2012年07月24日

フォトRFリファームによるスキンタイトニング(ST)

 前回はフォトRFによるスキンリニューアルのメカニズムを紹介しました。今回はフォトRFリファームによるスキンタイトニング(しわやたるみの改善)のメカニズムを説明します。

 スキンタイトニングの基本は、主として真皮層に熱ダメージを与えることにあります。熱ダメージが与えられた生体組織には治癒反応が生じ、繊維芽細胞が刺激されます。これによってコラーゲンファイバーの生成が促され、真皮が再構築されます。その結果、真皮層全体のハリを生み、若々しい肌が戻ってくるのです。

 スキンタイトニングの施術方法も、以前は光エネルギーを照射する方法が一般的でした。しかし光は色素や水分によって吸収されやすく、照射源から遠くなるほど急速に減衰するという特性を持っています。

 スキンタイトニングで使用するレーザー光は赤外線が一般的であり、赤外線はメラニン色素の影響を受けにくいのですが、それでも真皮上層部までしか影響を与えることができず、真皮層全体への効果は期待できないという状況でした。効果を高めようとすると、どうしても照射エネルギーを大きくする必要があり、火傷を引き起こす危険性がありました。

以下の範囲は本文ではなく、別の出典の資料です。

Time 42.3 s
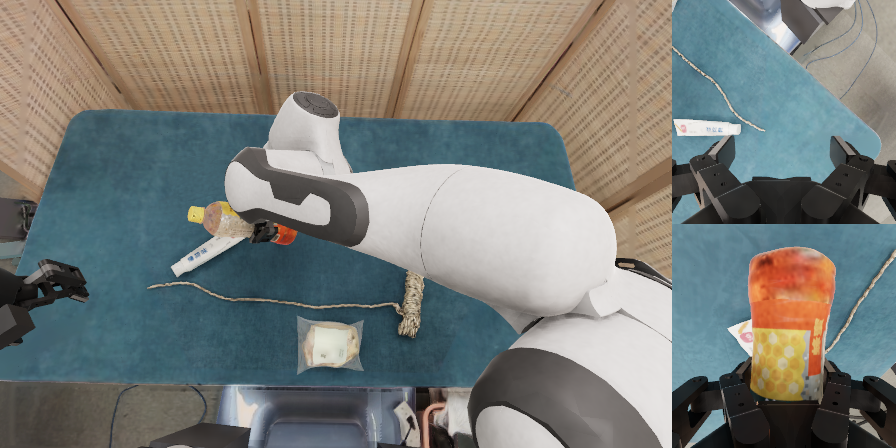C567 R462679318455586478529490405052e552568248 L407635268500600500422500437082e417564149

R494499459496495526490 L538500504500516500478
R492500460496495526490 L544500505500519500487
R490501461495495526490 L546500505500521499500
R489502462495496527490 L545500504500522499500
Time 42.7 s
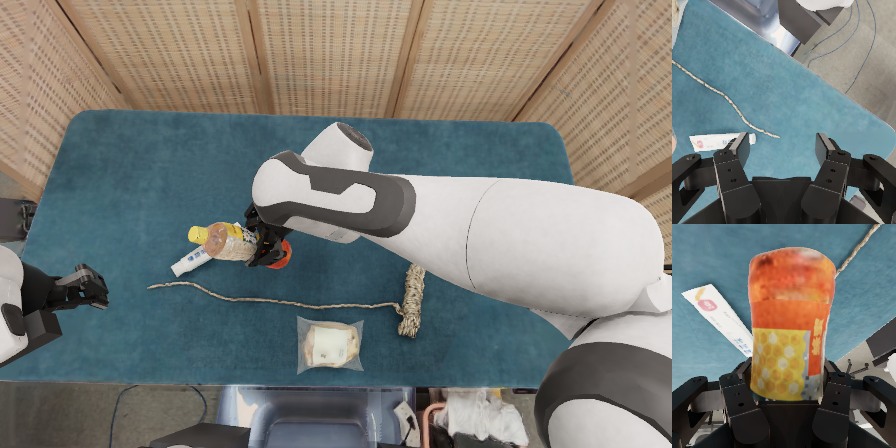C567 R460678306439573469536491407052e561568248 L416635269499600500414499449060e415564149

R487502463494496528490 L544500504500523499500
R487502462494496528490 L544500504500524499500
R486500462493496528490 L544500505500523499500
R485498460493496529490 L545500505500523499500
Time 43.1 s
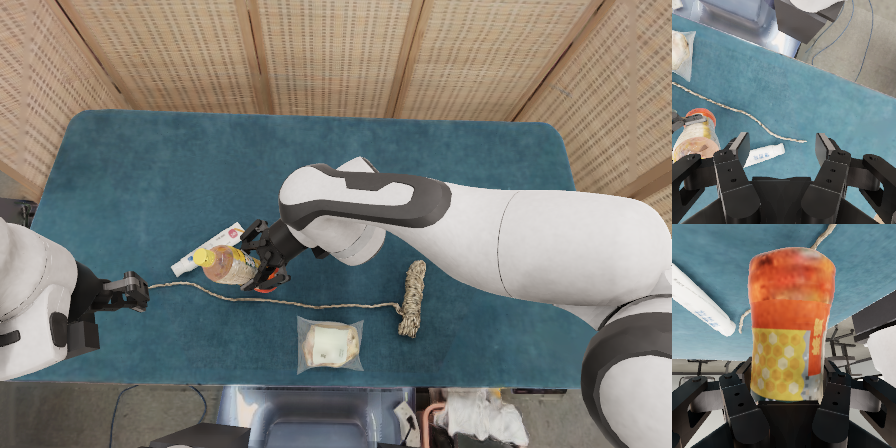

 この問題を解決するため、光エネルギーとRFエネルギーを組み合わせたのがフォトRFリファームです。

Fig4.jpg

 フォトRFリファームで使用する光の波長は700〜2000nmの赤外線です。赤外線は、暖房用のヒーターや炬燵でも使用されているものであり、皮膚(真皮)全体をじんわりと暖めます。しかし前述のように、効果的な熱ダメージを与えるには不十分です。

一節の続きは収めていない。